Celui-ci ne s’en doutait guère, étant, de nature, insouciant et peu méfiant, Il ne devait découvrir les méfaits de la police allemande de Paris, de la police politique en général, que lors de son accession au pouvoir, quelque vingt ans plus tard ! De plus il n’était pas franc-maçon — ce qui explique bien des choses — et quand on lui serrait le pouce de la main trois fois d’une certaine façon, il répondait en riant : « Ah nan, nan… je n’en suis pas ! »

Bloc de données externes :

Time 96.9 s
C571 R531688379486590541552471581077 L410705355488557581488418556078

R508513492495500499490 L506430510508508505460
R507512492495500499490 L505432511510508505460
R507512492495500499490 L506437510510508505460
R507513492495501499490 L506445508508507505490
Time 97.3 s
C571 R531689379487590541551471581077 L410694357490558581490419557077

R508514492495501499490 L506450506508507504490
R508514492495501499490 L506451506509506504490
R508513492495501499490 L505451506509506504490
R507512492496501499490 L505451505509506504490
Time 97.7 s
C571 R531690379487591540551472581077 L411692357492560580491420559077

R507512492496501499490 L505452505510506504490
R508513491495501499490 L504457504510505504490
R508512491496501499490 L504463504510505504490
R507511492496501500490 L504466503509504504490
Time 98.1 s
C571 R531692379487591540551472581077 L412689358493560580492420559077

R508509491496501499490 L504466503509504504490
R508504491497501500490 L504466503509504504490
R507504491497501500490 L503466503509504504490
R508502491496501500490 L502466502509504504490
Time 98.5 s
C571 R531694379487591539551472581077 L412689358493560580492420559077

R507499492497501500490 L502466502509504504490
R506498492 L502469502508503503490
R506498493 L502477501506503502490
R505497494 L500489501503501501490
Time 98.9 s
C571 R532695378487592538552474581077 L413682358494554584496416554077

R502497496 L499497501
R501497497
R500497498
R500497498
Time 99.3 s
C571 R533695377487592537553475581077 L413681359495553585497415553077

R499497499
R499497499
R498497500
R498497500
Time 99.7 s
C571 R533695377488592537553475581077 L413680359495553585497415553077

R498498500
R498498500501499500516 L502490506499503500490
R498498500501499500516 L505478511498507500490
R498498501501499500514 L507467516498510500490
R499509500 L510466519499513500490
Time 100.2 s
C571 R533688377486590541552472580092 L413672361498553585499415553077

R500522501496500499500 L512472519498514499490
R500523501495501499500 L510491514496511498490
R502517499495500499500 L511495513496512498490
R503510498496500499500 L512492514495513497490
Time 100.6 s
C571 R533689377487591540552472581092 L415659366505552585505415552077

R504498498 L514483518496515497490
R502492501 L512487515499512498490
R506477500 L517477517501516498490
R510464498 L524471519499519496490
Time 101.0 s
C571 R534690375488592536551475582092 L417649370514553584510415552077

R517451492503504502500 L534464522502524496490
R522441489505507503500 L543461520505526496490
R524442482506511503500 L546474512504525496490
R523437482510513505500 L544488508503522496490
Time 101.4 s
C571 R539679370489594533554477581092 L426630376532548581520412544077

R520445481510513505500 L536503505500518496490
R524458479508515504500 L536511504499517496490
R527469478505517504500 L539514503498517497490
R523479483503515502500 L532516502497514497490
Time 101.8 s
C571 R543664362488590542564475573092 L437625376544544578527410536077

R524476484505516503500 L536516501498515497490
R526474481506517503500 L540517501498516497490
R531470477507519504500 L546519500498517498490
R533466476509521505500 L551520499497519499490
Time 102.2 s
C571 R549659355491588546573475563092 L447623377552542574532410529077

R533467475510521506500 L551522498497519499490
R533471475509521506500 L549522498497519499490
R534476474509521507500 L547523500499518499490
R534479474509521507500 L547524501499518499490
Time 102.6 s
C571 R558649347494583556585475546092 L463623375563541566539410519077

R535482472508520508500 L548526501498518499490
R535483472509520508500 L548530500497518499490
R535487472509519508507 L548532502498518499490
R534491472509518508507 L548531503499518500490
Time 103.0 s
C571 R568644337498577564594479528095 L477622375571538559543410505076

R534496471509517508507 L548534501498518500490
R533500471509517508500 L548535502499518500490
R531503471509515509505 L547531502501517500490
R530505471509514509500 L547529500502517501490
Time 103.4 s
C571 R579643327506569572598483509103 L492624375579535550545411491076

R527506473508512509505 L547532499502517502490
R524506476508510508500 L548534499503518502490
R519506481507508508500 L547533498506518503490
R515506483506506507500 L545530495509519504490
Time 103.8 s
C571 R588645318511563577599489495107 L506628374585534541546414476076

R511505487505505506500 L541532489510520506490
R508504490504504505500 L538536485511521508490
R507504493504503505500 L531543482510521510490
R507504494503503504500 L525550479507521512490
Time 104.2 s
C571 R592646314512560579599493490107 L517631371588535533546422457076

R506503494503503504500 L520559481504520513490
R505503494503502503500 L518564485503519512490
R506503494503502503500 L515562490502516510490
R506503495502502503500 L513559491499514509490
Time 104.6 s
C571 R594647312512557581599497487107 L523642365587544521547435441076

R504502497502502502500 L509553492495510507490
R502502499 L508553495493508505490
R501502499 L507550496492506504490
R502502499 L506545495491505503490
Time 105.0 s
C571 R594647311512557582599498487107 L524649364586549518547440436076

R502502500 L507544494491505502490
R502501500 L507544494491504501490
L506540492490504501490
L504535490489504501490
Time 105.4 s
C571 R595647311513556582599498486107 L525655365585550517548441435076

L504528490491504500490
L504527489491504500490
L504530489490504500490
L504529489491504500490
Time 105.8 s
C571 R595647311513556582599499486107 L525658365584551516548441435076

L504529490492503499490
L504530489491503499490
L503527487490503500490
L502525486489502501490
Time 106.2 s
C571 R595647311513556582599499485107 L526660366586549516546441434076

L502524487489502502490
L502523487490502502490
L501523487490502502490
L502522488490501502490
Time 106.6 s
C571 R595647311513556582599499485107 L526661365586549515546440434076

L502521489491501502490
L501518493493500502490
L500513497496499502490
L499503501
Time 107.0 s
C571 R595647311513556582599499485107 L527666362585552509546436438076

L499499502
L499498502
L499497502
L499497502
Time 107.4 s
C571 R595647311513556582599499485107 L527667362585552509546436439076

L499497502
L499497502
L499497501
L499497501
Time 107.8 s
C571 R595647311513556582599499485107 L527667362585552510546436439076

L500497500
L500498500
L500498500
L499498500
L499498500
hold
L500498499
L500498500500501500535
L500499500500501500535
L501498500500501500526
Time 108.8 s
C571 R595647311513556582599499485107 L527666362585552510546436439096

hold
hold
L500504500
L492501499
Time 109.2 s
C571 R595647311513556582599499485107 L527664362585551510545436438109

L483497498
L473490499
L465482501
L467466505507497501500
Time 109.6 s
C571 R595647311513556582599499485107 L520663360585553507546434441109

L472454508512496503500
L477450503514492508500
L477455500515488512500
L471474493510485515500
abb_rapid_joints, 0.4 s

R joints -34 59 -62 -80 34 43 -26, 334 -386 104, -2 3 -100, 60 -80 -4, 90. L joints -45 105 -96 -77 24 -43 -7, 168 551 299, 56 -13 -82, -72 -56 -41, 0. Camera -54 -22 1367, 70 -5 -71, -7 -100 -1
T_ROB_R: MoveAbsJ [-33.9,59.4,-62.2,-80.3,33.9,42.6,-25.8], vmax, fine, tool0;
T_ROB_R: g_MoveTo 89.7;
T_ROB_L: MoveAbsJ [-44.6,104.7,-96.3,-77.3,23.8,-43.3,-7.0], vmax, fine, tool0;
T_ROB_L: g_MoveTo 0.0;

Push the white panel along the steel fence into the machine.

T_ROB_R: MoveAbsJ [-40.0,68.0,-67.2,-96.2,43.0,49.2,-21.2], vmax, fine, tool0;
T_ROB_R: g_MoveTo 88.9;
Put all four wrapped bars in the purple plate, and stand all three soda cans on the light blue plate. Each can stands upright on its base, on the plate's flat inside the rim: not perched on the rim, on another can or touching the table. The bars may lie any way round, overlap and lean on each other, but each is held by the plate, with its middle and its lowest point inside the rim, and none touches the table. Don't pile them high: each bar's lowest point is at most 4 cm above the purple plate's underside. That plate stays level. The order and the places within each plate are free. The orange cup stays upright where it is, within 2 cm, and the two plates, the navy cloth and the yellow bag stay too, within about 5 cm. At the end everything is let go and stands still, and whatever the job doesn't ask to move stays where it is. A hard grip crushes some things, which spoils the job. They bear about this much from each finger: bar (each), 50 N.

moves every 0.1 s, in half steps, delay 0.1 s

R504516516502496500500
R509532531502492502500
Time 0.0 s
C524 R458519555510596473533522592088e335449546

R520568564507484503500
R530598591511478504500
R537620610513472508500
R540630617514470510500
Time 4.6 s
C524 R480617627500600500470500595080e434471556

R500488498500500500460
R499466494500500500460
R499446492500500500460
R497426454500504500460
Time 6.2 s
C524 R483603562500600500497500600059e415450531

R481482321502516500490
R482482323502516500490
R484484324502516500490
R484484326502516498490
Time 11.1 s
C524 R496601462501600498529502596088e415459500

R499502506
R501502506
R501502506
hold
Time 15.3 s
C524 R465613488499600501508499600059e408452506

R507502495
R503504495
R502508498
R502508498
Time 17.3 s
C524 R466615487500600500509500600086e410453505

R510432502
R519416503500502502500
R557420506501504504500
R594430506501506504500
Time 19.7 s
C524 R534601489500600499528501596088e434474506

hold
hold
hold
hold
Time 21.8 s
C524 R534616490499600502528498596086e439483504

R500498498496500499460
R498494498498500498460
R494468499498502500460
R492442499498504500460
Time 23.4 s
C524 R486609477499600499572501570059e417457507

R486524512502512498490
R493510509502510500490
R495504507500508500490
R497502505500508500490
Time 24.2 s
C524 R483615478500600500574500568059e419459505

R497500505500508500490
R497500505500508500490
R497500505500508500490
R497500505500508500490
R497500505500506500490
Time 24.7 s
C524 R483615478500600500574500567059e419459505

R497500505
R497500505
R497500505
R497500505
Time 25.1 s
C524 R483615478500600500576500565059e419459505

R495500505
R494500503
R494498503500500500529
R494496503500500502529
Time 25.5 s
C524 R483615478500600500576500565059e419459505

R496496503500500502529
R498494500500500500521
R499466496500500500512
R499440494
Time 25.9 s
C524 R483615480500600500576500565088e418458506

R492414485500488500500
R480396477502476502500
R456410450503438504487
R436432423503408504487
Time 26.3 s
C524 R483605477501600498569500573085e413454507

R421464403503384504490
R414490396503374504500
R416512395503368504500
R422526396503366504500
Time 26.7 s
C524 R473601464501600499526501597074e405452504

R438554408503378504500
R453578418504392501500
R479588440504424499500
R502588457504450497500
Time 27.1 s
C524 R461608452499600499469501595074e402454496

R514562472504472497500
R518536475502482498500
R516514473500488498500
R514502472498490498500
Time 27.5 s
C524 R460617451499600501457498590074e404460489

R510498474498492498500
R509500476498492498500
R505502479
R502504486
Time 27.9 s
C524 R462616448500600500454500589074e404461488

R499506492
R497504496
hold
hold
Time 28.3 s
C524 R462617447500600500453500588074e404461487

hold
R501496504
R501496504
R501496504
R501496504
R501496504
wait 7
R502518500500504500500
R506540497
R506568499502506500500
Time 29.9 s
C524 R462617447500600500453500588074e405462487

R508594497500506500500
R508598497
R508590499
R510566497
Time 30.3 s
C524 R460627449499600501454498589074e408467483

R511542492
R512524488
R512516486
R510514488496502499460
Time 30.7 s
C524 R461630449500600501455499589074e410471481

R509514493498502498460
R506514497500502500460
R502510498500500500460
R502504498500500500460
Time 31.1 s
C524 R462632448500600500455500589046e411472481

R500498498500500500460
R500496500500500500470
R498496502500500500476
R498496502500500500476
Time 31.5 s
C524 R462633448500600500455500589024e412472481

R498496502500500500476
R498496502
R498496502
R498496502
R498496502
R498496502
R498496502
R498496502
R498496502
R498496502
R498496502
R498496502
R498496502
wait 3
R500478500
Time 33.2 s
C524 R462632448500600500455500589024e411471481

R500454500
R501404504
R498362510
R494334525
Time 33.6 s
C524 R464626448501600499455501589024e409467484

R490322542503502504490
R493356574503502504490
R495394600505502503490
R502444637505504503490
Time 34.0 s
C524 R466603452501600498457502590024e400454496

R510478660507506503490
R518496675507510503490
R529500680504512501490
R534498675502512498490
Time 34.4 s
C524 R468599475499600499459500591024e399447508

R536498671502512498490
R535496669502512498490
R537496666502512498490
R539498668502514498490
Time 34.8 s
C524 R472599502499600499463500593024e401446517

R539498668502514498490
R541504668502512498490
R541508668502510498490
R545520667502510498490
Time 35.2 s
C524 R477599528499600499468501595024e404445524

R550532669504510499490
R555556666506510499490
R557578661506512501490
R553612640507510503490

L’infériorité des généraux du Second Empire par rapport aux généraux allemands l’avait beaucoup frappé et il en avait cherché la raison. N’était-ce pas que la pépinière des seconds était luthérienne, c’est-à-dire douée d’esprit critique, alors que la pépinière des premiers était rue des Postes, chez les Jésuites. Dans son enfance et sa jeunesse, Clemenceau avait entendu parler avec horreur des disciples de saint Ignace et de leurs monita secreta. Au Quartier Latin il avait retrouvé le même préjugé, grossi de Michelet et de Quinet, das les milieux médicaux. Il se créait facilement des marottes et des obsessions. Aucun doute, c’était le cléricalisme qui nous avait fait perdre la guerre de 1870. Ce qui importait, pour la revanche, c’était de confier autant que possible le haut commandement à des hommes de gauche, où du moins affranchis des superstitions romaines. Ces hommes, il s’agissait de les dénicher et de les pousser.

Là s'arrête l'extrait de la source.